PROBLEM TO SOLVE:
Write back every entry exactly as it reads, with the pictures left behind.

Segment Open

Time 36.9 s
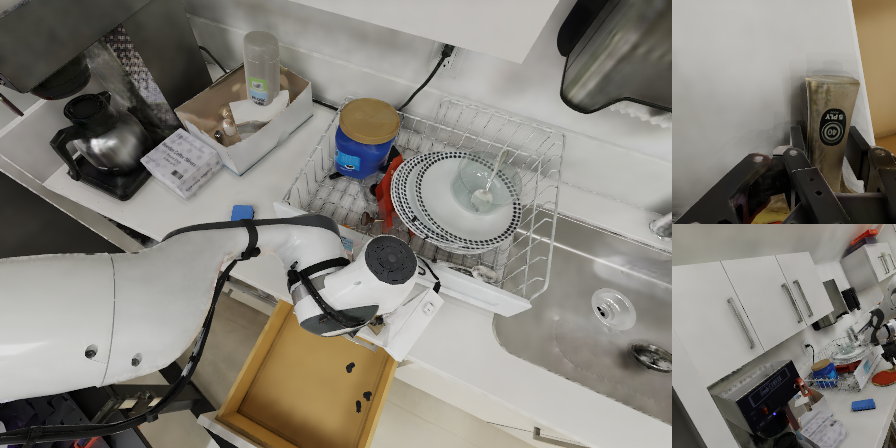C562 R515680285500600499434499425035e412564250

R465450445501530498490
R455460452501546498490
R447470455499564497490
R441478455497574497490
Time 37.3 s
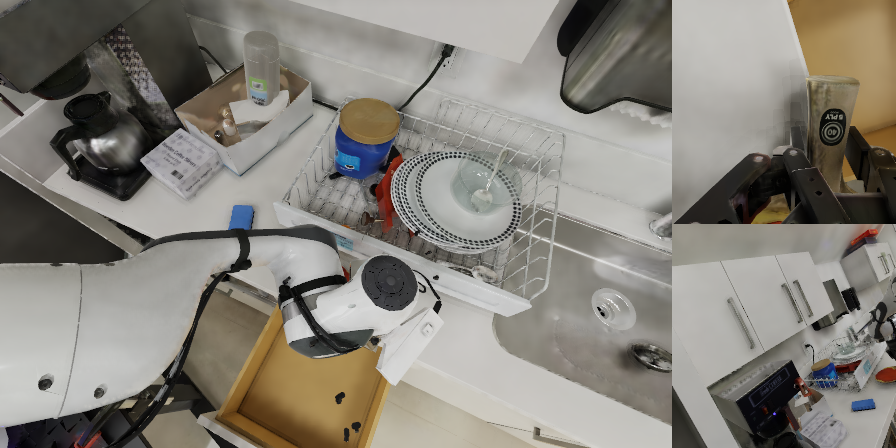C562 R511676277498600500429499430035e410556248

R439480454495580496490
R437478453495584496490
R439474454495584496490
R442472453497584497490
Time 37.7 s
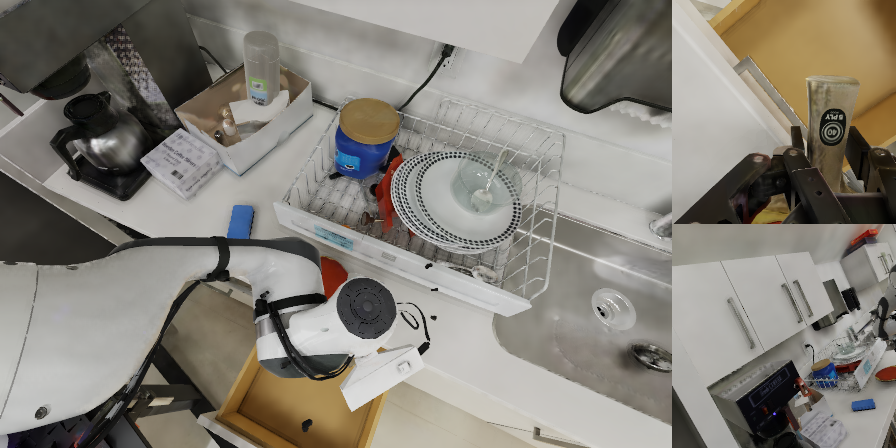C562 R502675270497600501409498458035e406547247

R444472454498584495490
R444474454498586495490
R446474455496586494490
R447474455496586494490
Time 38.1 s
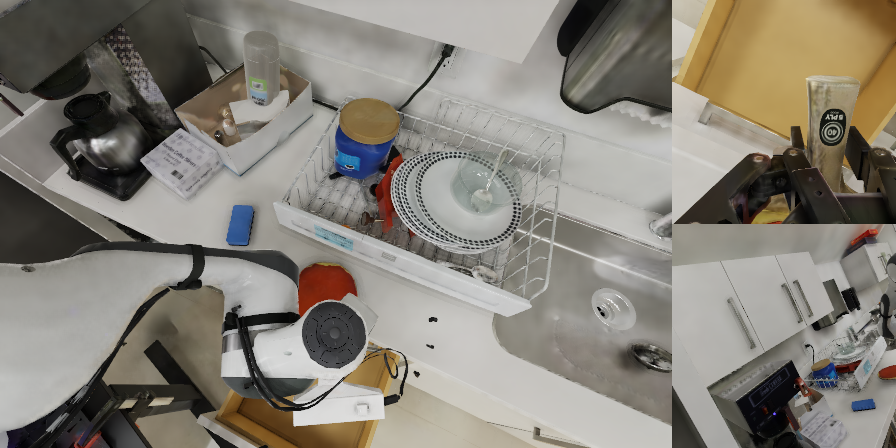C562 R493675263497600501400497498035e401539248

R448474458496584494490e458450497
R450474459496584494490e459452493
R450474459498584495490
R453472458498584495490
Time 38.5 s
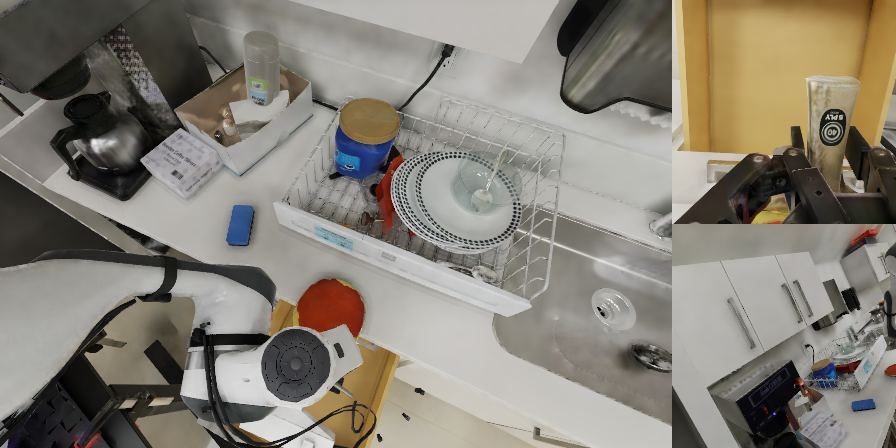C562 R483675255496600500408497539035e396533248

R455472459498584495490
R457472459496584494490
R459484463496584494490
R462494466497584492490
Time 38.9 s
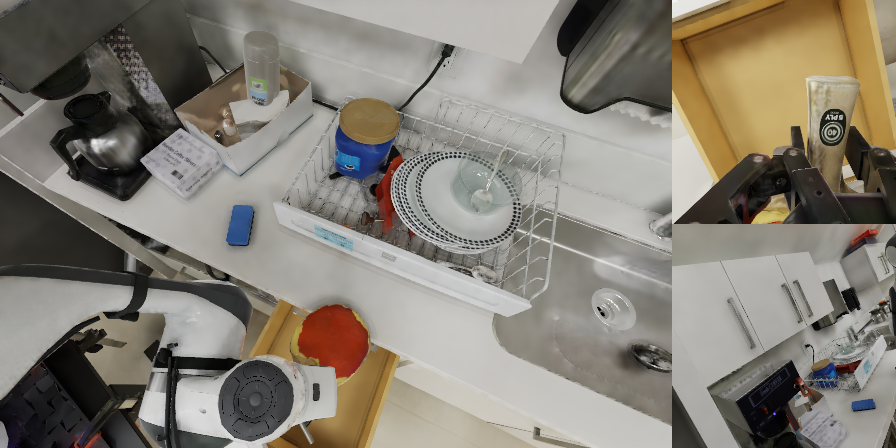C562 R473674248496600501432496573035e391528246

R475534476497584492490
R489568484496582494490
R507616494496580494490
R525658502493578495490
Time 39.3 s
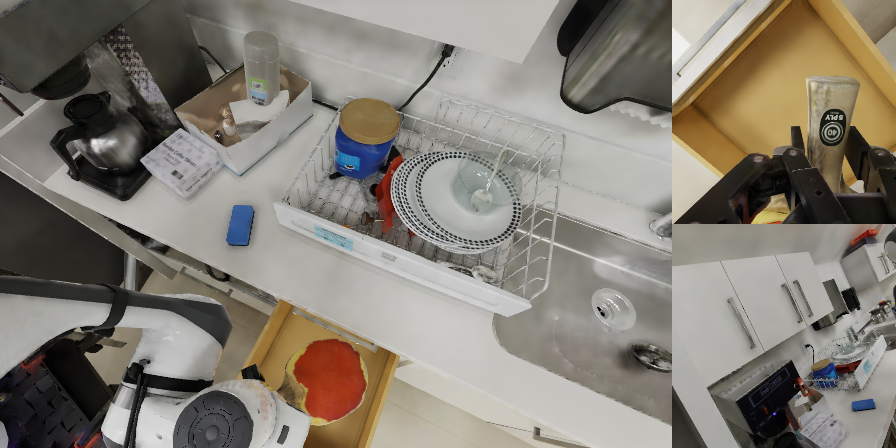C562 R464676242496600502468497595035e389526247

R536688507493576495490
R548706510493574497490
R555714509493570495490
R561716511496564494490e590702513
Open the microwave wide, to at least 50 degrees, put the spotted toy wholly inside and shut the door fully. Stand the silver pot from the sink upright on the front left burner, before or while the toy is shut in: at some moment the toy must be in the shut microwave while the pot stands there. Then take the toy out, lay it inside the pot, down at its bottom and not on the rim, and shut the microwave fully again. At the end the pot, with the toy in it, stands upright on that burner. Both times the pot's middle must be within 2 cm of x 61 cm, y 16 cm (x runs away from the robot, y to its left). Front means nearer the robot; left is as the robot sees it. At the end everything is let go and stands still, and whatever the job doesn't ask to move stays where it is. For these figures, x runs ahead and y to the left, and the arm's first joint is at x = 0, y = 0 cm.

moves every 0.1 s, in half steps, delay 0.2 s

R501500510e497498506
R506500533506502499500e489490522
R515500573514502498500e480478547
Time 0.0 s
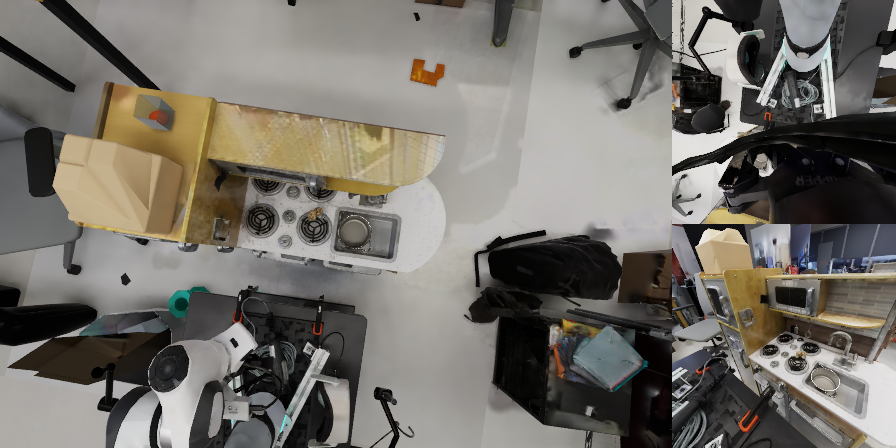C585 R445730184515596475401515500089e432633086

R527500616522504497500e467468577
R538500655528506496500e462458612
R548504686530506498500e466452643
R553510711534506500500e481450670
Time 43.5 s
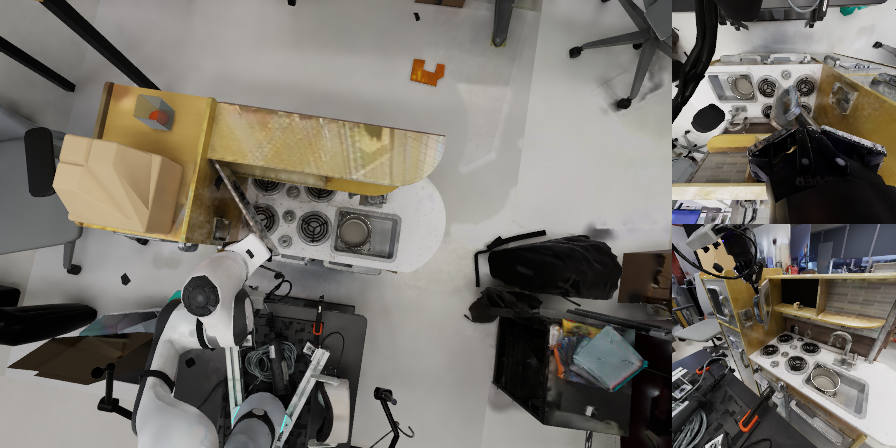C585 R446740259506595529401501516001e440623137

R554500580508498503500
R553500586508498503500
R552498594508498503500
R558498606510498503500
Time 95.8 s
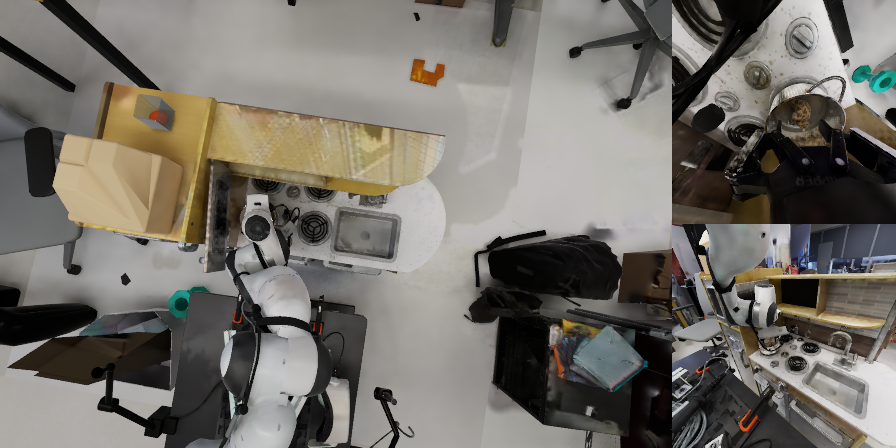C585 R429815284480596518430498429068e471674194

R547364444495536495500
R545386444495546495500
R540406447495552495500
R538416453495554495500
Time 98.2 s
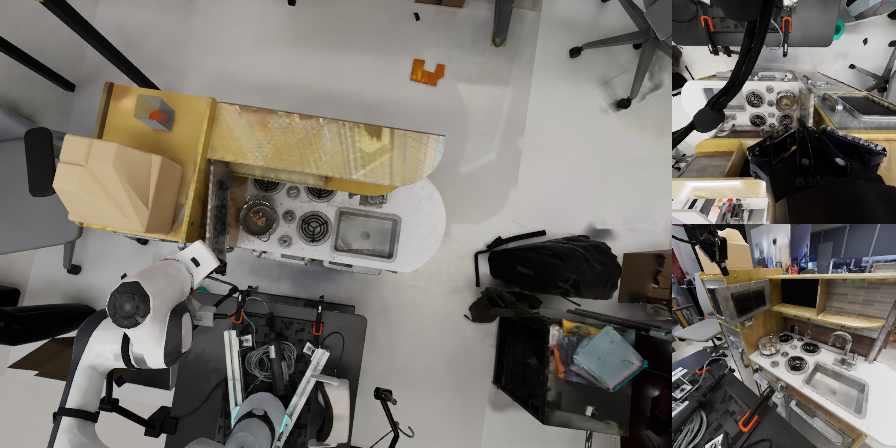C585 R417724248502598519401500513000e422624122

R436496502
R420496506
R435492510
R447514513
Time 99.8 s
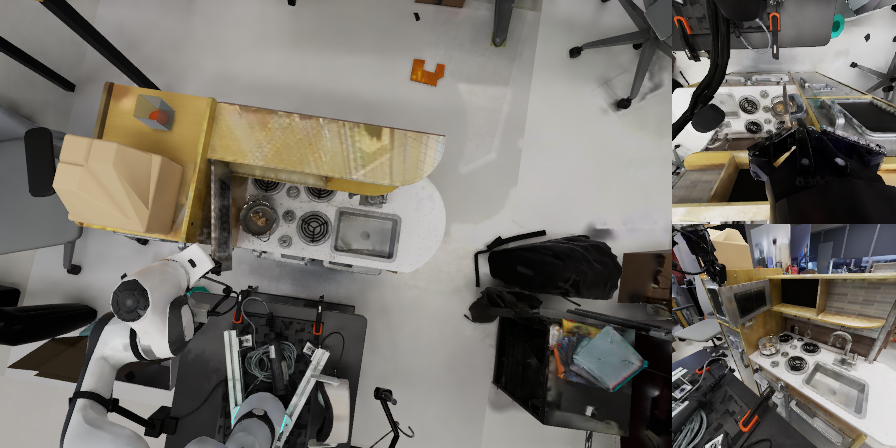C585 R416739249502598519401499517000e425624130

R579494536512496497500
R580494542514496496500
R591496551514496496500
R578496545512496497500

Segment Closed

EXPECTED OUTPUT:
Time 36.9 s
C562 R515680285500600499434499425035e412564250

R465450445501530498490
R455460452501546498490
R447470455499564497490
R441478455497574497490
Time 37.3 s
C562 R511676277498600500429499430035e410556248

R439480454495580496490
R437478453495584496490
R439474454495584496490
R442472453497584497490
Time 37.7 s
C562 R502675270497600501409498458035e406547247

R444472454498584495490
R444474454498586495490
R446474455496586494490
R447474455496586494490
Time 38.1 s
C562 R493675263497600501400497498035e401539248

R448474458496584494490e458450497
R450474459496584494490e459452493
R450474459498584495490
R453472458498584495490
Time 38.5 s
C562 R483675255496600500408497539035e396533248

R455472459498584495490
R457472459496584494490
R459484463496584494490
R462494466497584492490
Time 38.9 s
C562 R473674248496600501432496573035e391528246

R475534476497584492490
R489568484496582494490
R507616494496580494490
R525658502493578495490
Time 39.3 s
C562 R464676242496600502468497595035e389526247

R536688507493576495490
R548706510493574497490
R555714509493570495490
R561716511496564494490e590702513
Open the microwave wide, to at least 50 degrees, put the spotted toy wholly inside and shut the door fully. Stand the silver pot from the sink upright on the front left burner, before or while the toy is shut in: at some moment the toy must be in the shut microwave while the pot stands there. Then take the toy out, lay it inside the pot, down at its bottom and not on the rim, and shut the microwave fully again. At the end the pot, with the toy in it, stands upright on that burner. Both times the pot's middle must be within 2 cm of x 61 cm, y 16 cm (x runs away from the robot, y to its left). Front means nearer the robot; left is as the robot sees it. At the end everything is let go and stands still, and whatever the job doesn't ask to move stays where it is. For these figures, x runs ahead and y to the left, and the arm's first joint is at x = 0, y = 0 cm.

moves every 0.1 s, in half steps, delay 0.2 s

R501500510e497498506
R506500533506502499500e489490522
R515500573514502498500e480478547
Time 0.0 s
C585 R445730184515596475401515500089e432633086

R527500616522504497500e467468577
R538500655528506496500e462458612
R548504686530506498500e466452643
R553510711534506500500e481450670
Time 43.5 s
C585 R446740259506595529401501516001e440623137

R554500580508498503500
R553500586508498503500
R552498594508498503500
R558498606510498503500
Time 95.8 s
C585 R429815284480596518430498429068e471674194

R547364444495536495500
R545386444495546495500
R540406447495552495500
R538416453495554495500
Time 98.2 s
C585 R417724248502598519401500513000e422624122

R436496502
R420496506
R435492510
R447514513
Time 99.8 s
C585 R416739249502598519401499517000e425624130

R579494536512496497500
R580494542514496496500
R591496551514496496500
R578496545512496497500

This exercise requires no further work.